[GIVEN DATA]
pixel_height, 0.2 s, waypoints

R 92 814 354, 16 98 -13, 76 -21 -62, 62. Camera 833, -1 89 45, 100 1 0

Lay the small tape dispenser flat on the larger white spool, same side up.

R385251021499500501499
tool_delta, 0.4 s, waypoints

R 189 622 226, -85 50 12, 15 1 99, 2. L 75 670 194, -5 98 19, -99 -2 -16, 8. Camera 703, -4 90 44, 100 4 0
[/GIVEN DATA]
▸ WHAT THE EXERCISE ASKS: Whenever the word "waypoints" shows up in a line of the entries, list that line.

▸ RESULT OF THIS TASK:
pixel_height, 0.2 s, waypoints
tool_delta, 0.4 s, waypoints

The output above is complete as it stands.